KerasTuner includes pre-made tunable applications: HyperResNet and HyperXception

These are ready-to-use hypermodels for computer vision.

They come pre-compiled with loss="categorical_crossentropy" and metrics=["accuracy"].

from keras_tuner.applications import HyperResNet

hypermodel = HyperResNet(input_shape=(28, 28, 1), classes=10)

tuner = RandomSearch(
    hypermodel,
    objective="val_accuracy",
    max_trials=3,
    overwrite=True,
    directory="my_dir",
    project_name="helloworld",
)

tuner.search(
    x_train[:100], y_train[:100], epochs=1, validation_data=(x_val[:100], y_val[:100])
)
Trial 3 Complete [00h 00m 34s]
val_accuracy: 0.10000000149011612
Best val_accuracy So Far: 0.10000000149011612
Total elapsed time: 00h 01m 45s
INFO:tensorflow:Oracle triggered exit

You can easily restrict the search space to just a few parameters

If you have an existing hypermodel, and you want to search over only a few parameters (such as the learning rate), you can do so by passing a hyperparameters argument to the tuner constructor, as well as tune_new_entries=False to specify that parameters that you didn't list in hyperparameters should not be tuned.
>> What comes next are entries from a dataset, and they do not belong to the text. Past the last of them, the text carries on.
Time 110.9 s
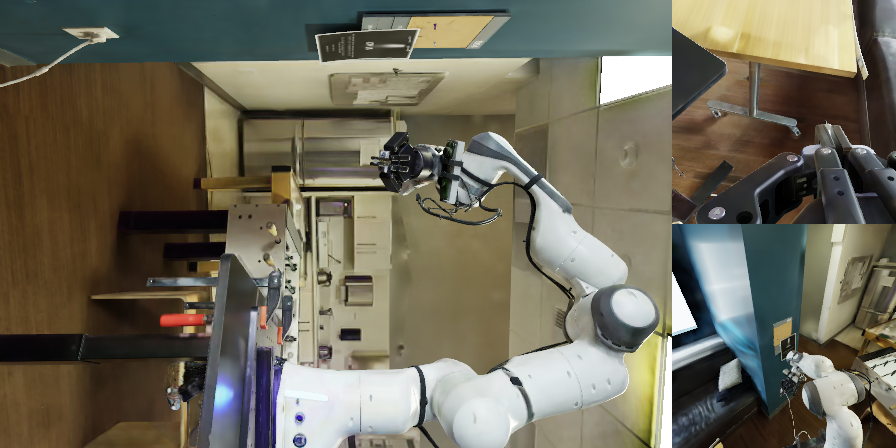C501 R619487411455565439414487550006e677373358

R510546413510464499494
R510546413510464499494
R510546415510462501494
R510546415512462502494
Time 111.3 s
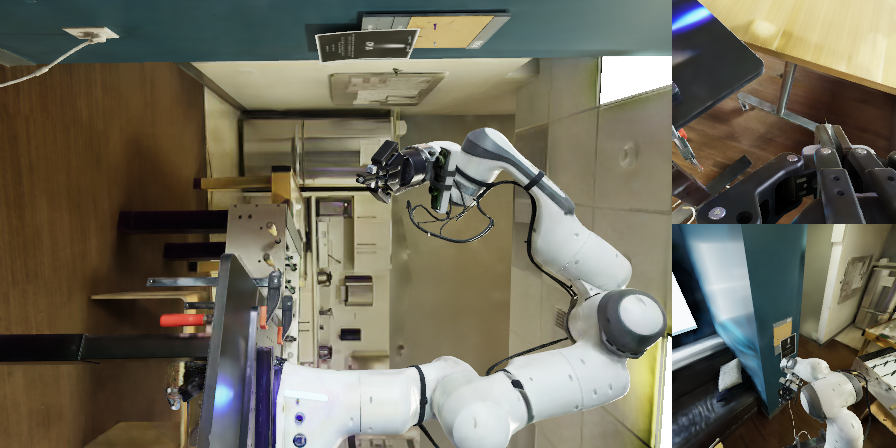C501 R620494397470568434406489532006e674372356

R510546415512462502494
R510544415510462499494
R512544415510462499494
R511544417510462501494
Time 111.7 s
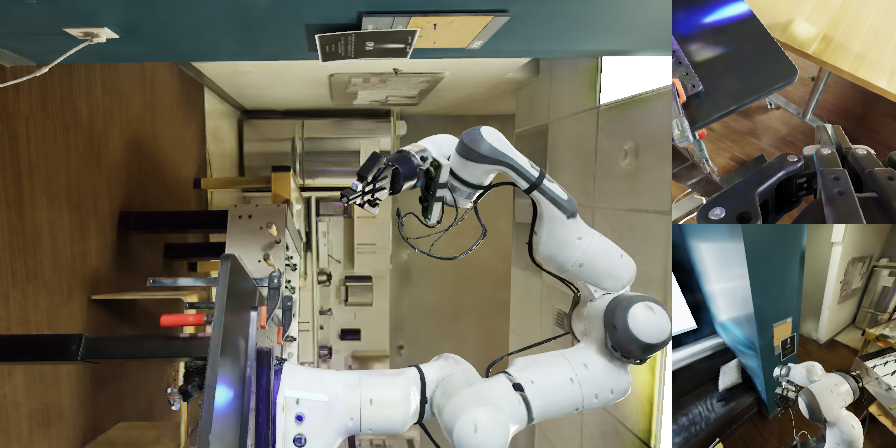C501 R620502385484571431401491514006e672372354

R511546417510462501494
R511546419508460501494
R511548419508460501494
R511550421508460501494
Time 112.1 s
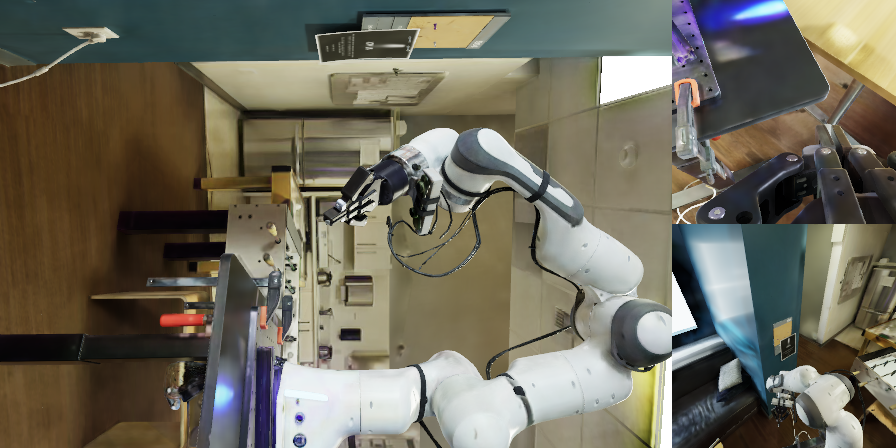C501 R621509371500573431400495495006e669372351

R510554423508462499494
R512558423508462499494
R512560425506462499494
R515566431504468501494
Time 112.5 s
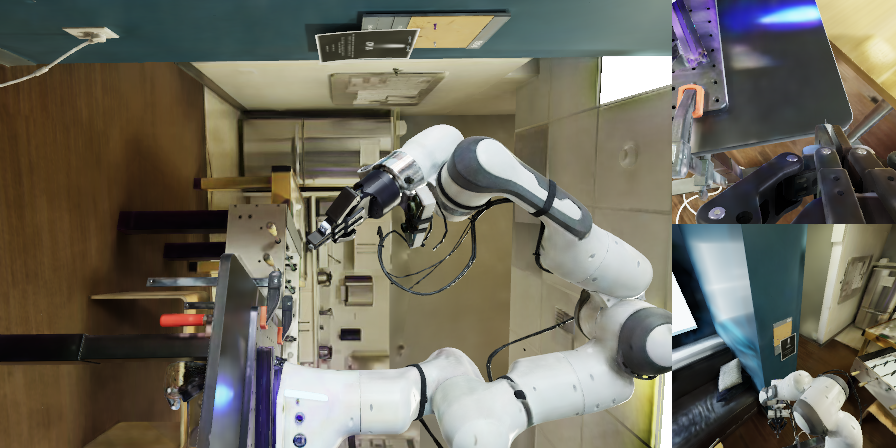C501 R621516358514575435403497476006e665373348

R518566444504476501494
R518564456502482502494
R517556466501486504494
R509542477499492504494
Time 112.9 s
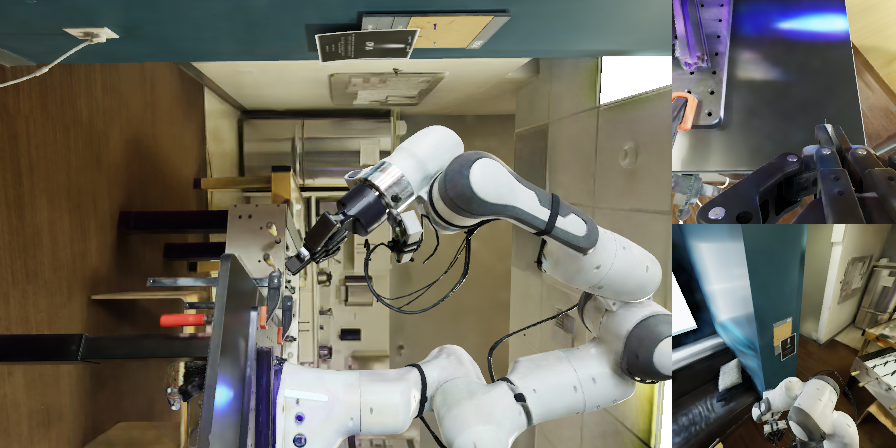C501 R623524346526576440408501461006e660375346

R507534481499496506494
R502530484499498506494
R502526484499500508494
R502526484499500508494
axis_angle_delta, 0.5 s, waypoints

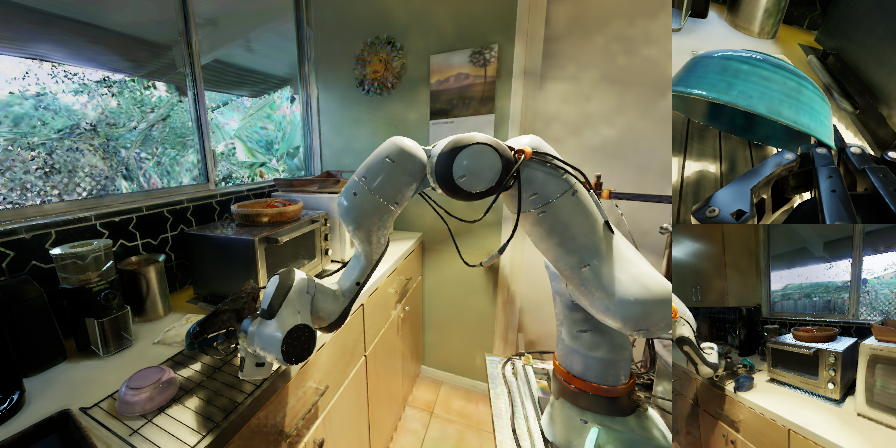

For these parameters, the default value gets used.

from keras_tuner import HyperParameters
from keras_tuner.applications import HyperXception

hypermodel = HyperXception(input_shape=(28, 28, 1), classes=10)

hp = HyperParameters()

# This will override the `learning_rate` parameter with your
# own selection of choices
hp.Choice("learning_rate", values=[1e-2, 1e-3, 1e-4])

tuner = RandomSearch(
    hypermodel,
    hyperparameters=hp,
    # `tune_new_entries=False` prevents unlisted parameters from being tuned
    tune_new_entries=False,
    objective="val_accuracy",
    max_trials=3,
    overwrite=True,
    directory="my_dir",
    project_name="helloworld",
)

tuner.search(
    x_train[:100], y_train[:100], epochs=1, validation_data=(x_val[:100], y_val[:100])
)
Trial 3 Complete [00h 00m 02s]
val_accuracy: 0.10999999940395355
Best val_accuracy So Far: 0.10999999940395355
Total elapsed time: 00h 00m 08s
INFO:tensorflow:Oracle triggered exit

About parameter default values

Whenever you register a hyperparameter inside a model-building function or the build method of a hypermodel, you can specify a default value:

hp.Int("units", min_value=32, max_value=512, step=32, default=128)

If you don't, hyperparameters always have a default default (for Int, it is equal to min_value).


Fixing values in a hypermodel

What if you want to do the reverse -- tune all available parameters in a hypermodel, except one (the learning rate)?

Pass a hyperparameters argument with a Fixed entry (or any number of Fixed entries), and specify tune_new_entries=True.

hypermodel = HyperXception(input_shape=(28, 28, 1), classes=10)

hp = HyperParameters()
hp.Fixed("learning_rate", value=1e-4)

tuner = RandomSearch(
    hypermodel,
    hyperparameters=hp,
    tune_new_entries=True,
    objective="val_accuracy",
    max_trials=3,
    overwrite=True,
    directory="my_dir",
    project_name="helloworld",
)

tuner.search(
    x_train[:100], y_train[:100], epochs=1, validation_data=(x_val[:100], y_val[:100])
)
Trial 3 Complete [00h 00m 07s]
val_accuracy: 0.10000000149011612
Best val_accuracy So Far: 0.11999999731779099
Total elapsed time: 00h 00m 17s
INFO:tensorflow:Oracle triggered exit

Overriding compilation arguments

If you have a hypermodel for which you want to change the existing optimizer, loss, or metrics, you can do so by passing these arguments to the tuner constructor:

hypermodel = HyperXception(input_shape=(28, 28, 1), classes=10)

tuner = RandomSearch(
    hypermodel,
    optimizer=keras.optimizers.Adam(1e-3),
    loss="mse",
    metrics=[
        keras.metrics.Precision(name="precision"),
        keras.metrics.Recall(name="recall"),
    ],
    objective="val_loss",
    max_trials=3,
    overwrite=True,
    directory="my_dir",
    project_name="helloworld",
)

tuner.search(
    x_train[:100], y_train[:100], epochs=1, validation_data=(x_val[:100], y_val[:100])
)
Trial 3 Complete [00h 00m 07s]
val_loss: 0.09853753447532654
Best val_loss So Far: 0.08992436528205872
Total elapsed time: 00h 00m 23s
INFO:tensorflow:Oracle triggered exit